L’ex-Premier ministre explique que les tentatives d’influence sont orchestrées par des menaces et des offres d’avantages. « On peut vous promettre de vous maintenir au pouvoir si vous dirigez dans un sens. On peut vous menacer de vous destituer également. Un soir, je suis allé me coucher en pensant que je me réveillerais en président de la République le lendemain. On m’avait offert le poste de Président. Il y a eu un communiqué signé des Présidents des deux Chambres, Cholzer Chancy et Ronald Larèche, déclarant que le mandat du Président avait terminé et que j’étais dorénavant en charge de l’exécutif.

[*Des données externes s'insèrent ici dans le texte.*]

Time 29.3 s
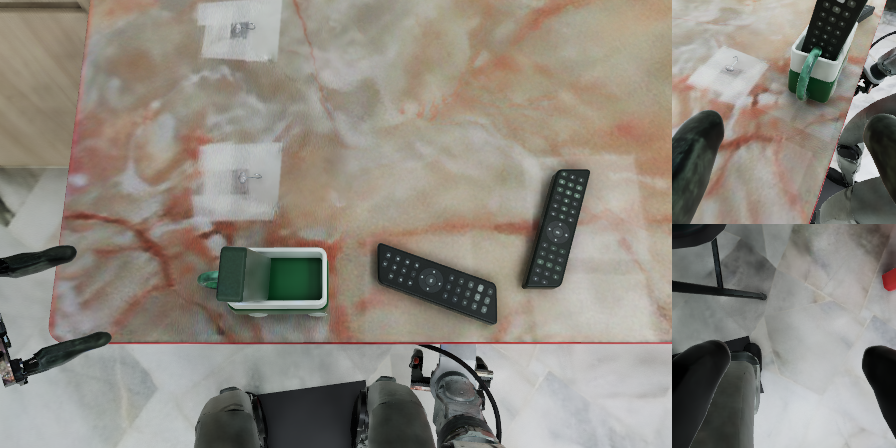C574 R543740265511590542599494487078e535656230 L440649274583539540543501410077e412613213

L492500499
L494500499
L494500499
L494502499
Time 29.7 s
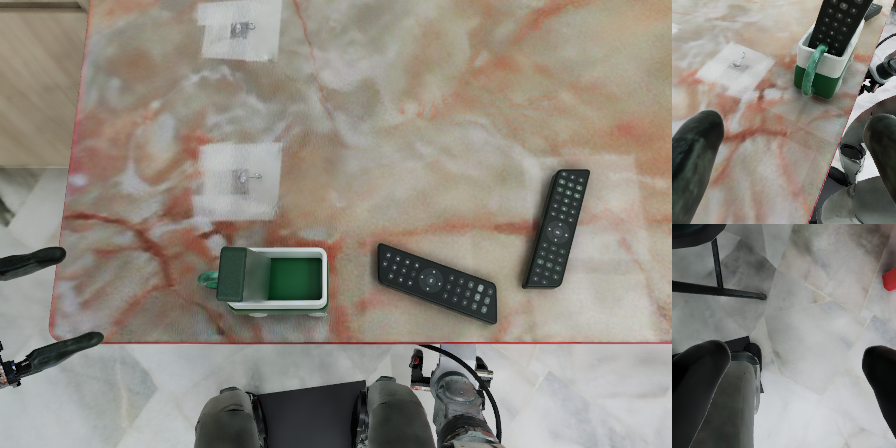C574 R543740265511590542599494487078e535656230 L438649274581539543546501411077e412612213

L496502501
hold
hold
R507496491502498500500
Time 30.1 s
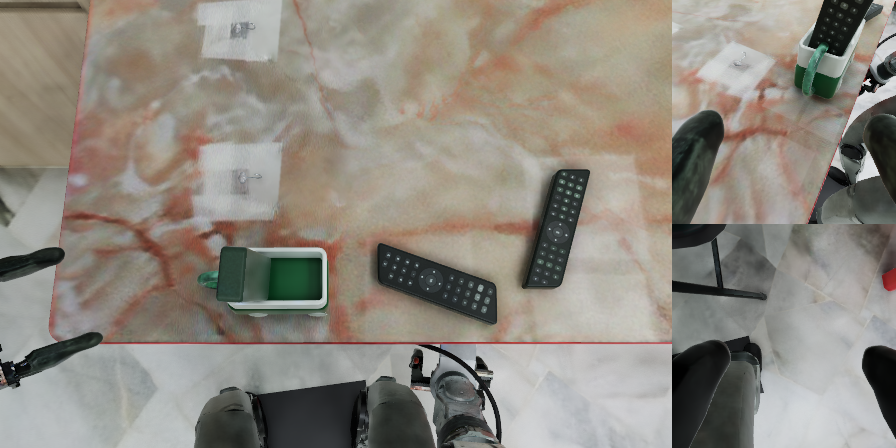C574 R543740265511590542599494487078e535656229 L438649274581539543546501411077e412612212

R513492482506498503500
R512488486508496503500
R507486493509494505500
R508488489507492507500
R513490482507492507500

Il s’agissait d’un document officiel. A l’époque, le pays avait la chance d’être dirigé par deux responsables qui n’avaient pas d’ambitions de pouvoir. Je n’ai pas accepté parce que je savais que cela n’allait rien apporter au pays. De plus, en acceptant ce poste, je serais sorti immédiatement de l’engagement que j’avais pris devant le Parlement. Cela ne m’aurait rien rapporté de parvenir à la présidence à tout prix », a-t-il rapporté. Dans son entrevue avec le journal, il a rappelé que ce document avait constaté la fin du mandat de Jocelerme Privert et exigé l’application de la Constitution selon laquelle le PM devrait assurer le pouvoir exécutif. « Le document avait été publié dans la presse », a-t-il fait remarquer.

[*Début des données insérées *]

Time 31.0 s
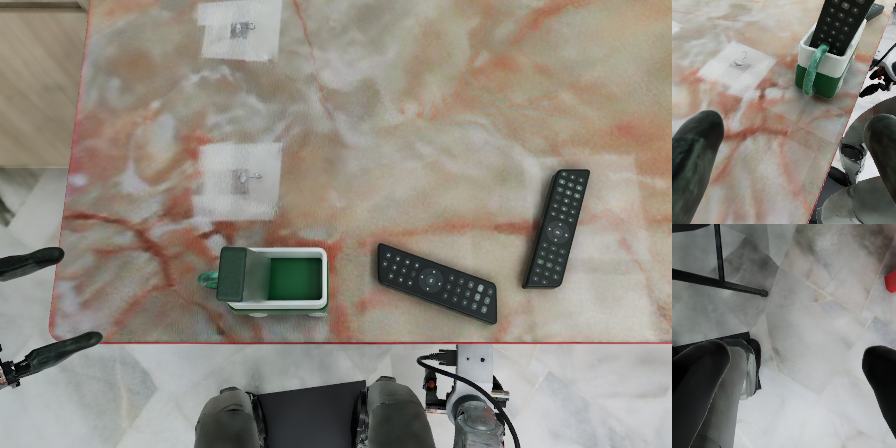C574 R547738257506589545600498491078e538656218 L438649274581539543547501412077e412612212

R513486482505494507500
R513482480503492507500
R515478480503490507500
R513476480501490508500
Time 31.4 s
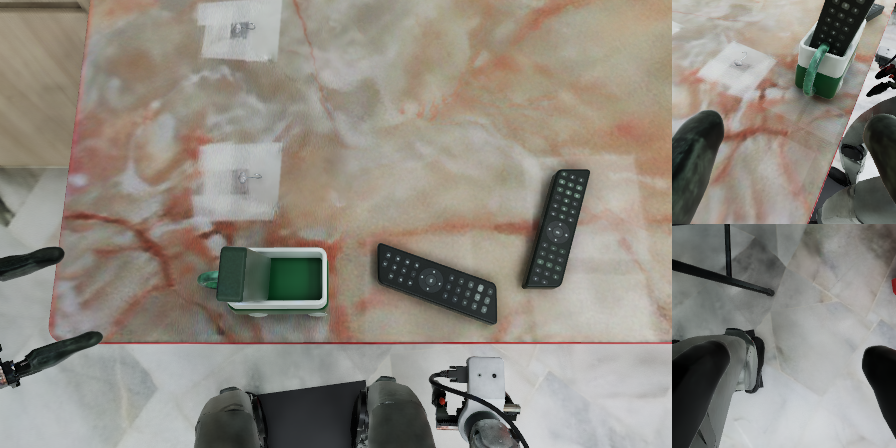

L’ex-PM a expliqué que les tentatives d’influences venaient des parlementaires, du secteur privé, de syndicats, de partis politiques, de la communauté internationale, entre autres. « Il y a des tentatives directes, il y en a qui étaient voilées », a-t-il confié au journal. Il a affirmé n’avoir jamais cédé aux pressions. « J’ai pris la précaution de me conformer à la loi. J’avais fait en sorte que je ne sois impliqué dans aucun dossier qu’on pourrait utiliser pour ternir mon image. Je me suis assuré de remplir dans le cadre de la loi la mission qui m’a été confiée », a-t-il dit. Selon lui, ces tentatives d’influence étaient orchestrées dans le but de semer la discorde entre lui et le président Privert. « Il y a avait une situation particulière où il était facile de faire miroiter la prise du pouvoir. Il avait des gens pour qui le mandat du président était arrivé à terme et un autre groupe qui pensait que le mandat devait se poursuivre. Si j’avais prêté attention aux choses qu’on faisait miroité mes yeux, cela pourrait m’amener à exercer le pouvoir exécutif. À ce moment, cela nous amènerait à une situation que jusqu’à aujourd’hui je n’arriverais pas à déterminer », a expliqué Jean-Charles.

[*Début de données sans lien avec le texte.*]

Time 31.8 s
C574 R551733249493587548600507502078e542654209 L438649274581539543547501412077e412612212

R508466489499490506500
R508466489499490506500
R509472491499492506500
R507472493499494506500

L’ancien Premier ministre souligne avoir conservé de très bonnes relations avec le président Jocelerme Privert. « Cela pourrait arriver avec tous les autres présidents de la République que j’aurais eus comme collaborateurs. Il faut que l’on soit capable de cela pour le bien du pays. Il ne faut pas qu’on laisse les ambitions personnelles pour l’exercice du pouvoir déterminer les décisions que nous devons prendre », a-t-il précisé.